Sambil memberi penjelasan Alora juga melakukan yang dia alegorikan. Bantal di dadanya jadi semakin tidak berbentuk karena tekanan kuat yang Alora berikan.

"Kalau misalkan isi bantal ini kuat dan tahan dengan tekanan, elastis dan tidak gampang rusak, mau ditekan seperti apapun dia akan tetap bertahan dan bisa kembali seperti semula. Tapi kalau tidak, ujung-ujungnya cuma akan rusak." Alora berhenti menekan bantal di tangannya dan menaruhnya lagi di sebelahnya.
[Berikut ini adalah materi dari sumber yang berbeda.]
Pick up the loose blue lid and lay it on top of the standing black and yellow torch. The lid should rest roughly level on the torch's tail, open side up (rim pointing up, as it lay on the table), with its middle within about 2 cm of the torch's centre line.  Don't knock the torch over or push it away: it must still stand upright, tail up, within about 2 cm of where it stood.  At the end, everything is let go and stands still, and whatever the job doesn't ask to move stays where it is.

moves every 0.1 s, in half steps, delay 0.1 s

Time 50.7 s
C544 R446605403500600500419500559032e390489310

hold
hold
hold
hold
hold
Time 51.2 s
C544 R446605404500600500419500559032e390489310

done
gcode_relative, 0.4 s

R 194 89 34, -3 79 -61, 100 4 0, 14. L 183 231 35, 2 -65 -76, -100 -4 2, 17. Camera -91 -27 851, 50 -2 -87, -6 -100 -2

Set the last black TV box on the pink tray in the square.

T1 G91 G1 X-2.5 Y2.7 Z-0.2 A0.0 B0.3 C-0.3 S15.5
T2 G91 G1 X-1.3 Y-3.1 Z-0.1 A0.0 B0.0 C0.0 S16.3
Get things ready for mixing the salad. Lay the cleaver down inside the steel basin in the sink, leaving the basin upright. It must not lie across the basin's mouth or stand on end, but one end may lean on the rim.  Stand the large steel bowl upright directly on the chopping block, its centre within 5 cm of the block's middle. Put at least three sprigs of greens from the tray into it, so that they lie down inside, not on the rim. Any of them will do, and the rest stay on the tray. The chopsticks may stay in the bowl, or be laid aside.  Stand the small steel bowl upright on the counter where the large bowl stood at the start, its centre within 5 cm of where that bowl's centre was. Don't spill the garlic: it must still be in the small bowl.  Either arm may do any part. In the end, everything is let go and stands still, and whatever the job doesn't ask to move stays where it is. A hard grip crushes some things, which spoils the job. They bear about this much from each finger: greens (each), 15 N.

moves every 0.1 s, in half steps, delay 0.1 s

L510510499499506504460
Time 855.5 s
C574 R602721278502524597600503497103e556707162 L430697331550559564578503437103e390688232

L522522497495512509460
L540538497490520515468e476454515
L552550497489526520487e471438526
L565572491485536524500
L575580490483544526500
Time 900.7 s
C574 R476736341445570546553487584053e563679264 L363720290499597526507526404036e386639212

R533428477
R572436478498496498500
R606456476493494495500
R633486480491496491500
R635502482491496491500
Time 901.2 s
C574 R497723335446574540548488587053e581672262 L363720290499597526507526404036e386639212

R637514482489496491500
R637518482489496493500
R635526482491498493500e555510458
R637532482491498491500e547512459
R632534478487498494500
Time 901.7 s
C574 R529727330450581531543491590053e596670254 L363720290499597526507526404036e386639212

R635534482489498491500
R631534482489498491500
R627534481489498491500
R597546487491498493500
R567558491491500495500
"Kenapa aku bahas soal virus rocona, itu karena apa yang terjadi dengan keluarga rocona sekarang mirip dengan aku dan Adrian. Mereka semua mati akhirnya karena mereka tidak dapat bantuan tepat waktu, karena hal asing yang tidak diketahui menyerang mereka. Mereka tidak punya persiapan untuk menghadapi virus itu," Alora coba menjelaskan. "Banyak faktor luar, yang belum kita lihat sekarang, bisa membuat hubunganku dan Adrian jadi kacau. Salah satunya adalah penggemarnya. Siapa yang sangka kalau mereka akan terlalu agresif seperti itu akhirnya?"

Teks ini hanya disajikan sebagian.